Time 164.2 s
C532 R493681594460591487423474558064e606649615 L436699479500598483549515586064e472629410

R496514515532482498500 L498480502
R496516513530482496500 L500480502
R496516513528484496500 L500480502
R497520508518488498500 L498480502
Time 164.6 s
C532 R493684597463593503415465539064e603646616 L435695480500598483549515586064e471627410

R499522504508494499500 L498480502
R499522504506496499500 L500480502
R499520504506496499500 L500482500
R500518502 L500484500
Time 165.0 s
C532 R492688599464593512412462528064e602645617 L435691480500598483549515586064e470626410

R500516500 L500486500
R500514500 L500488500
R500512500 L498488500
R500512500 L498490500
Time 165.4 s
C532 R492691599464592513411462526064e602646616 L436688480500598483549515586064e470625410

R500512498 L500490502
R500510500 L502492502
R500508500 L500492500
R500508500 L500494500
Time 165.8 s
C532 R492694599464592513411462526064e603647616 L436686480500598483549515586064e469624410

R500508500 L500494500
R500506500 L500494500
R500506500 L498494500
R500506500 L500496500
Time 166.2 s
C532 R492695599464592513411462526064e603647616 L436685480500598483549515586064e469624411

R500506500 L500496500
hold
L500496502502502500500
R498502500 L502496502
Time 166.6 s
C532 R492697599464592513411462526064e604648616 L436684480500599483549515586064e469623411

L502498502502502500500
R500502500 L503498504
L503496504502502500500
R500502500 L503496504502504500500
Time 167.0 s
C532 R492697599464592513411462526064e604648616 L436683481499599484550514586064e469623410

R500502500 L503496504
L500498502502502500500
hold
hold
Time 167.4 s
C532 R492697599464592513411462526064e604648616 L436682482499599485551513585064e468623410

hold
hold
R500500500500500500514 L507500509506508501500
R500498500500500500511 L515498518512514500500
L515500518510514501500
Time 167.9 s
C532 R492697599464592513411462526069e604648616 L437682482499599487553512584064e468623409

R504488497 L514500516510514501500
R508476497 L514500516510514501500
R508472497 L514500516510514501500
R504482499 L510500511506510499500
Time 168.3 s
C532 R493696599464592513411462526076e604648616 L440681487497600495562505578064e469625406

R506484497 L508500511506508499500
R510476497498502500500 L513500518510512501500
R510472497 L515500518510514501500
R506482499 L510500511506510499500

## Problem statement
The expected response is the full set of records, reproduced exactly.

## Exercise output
Time 164.2 s
C532 R493681594460591487423474558064e606649615 L436699479500598483549515586064e472629410

R496514515532482498500 L498480502
R496516513530482496500 L500480502
R496516513528484496500 L500480502
R497520508518488498500 L498480502
Time 164.6 s
C532 R493684597463593503415465539064e603646616 L435695480500598483549515586064e471627410

R499522504508494499500 L498480502
R499522504506496499500 L500480502
R499520504506496499500 L500482500
R500518502 L500484500
Time 165.0 s
C532 R492688599464593512412462528064e602645617 L435691480500598483549515586064e470626410

R500516500 L500486500
R500514500 L500488500
R500512500 L498488500
R500512500 L498490500
Time 165.4 s
C532 R492691599464592513411462526064e602646616 L436688480500598483549515586064e470625410

R500512498 L500490502
R500510500 L502492502
R500508500 L500492500
R500508500 L500494500
Time 165.8 s
C532 R492694599464592513411462526064e603647616 L436686480500598483549515586064e469624410

R500508500 L500494500
R500506500 L500494500
R500506500 L498494500
R500506500 L500496500
Time 166.2 s
C532 R492695599464592513411462526064e603647616 L436685480500598483549515586064e469624411

R500506500 L500496500
hold
L500496502502502500500
R498502500 L502496502
Time 166.6 s
C532 R492697599464592513411462526064e604648616 L436684480500599483549515586064e469623411

L502498502502502500500
R500502500 L503498504
L503496504502502500500
R500502500 L503496504502504500500
Time 167.0 s
C532 R492697599464592513411462526064e604648616 L436683481499599484550514586064e469623410

R500502500 L503496504
L500498502502502500500
hold
hold
Time 167.4 s
C532 R492697599464592513411462526064e604648616 L436682482499599485551513585064e468623410

hold
hold
R500500500500500500514 L507500509506508501500
R500498500500500500511 L515498518512514500500
L515500518510514501500
Time 167.9 s
C532 R492697599464592513411462526069e604648616 L437682482499599487553512584064e468623409

R504488497 L514500516510514501500
R508476497 L514500516510514501500
R508472497 L514500516510514501500
R504482499 L510500511506510499500
Time 168.3 s
C532 R493696599464592513411462526076e604648616 L440681487497600495562505578064e469625406

R506484497 L508500511506508499500
R510476497498502500500 L513500518510512501500
R510472497 L515500518510514501500
R506482499 L510500511506510499500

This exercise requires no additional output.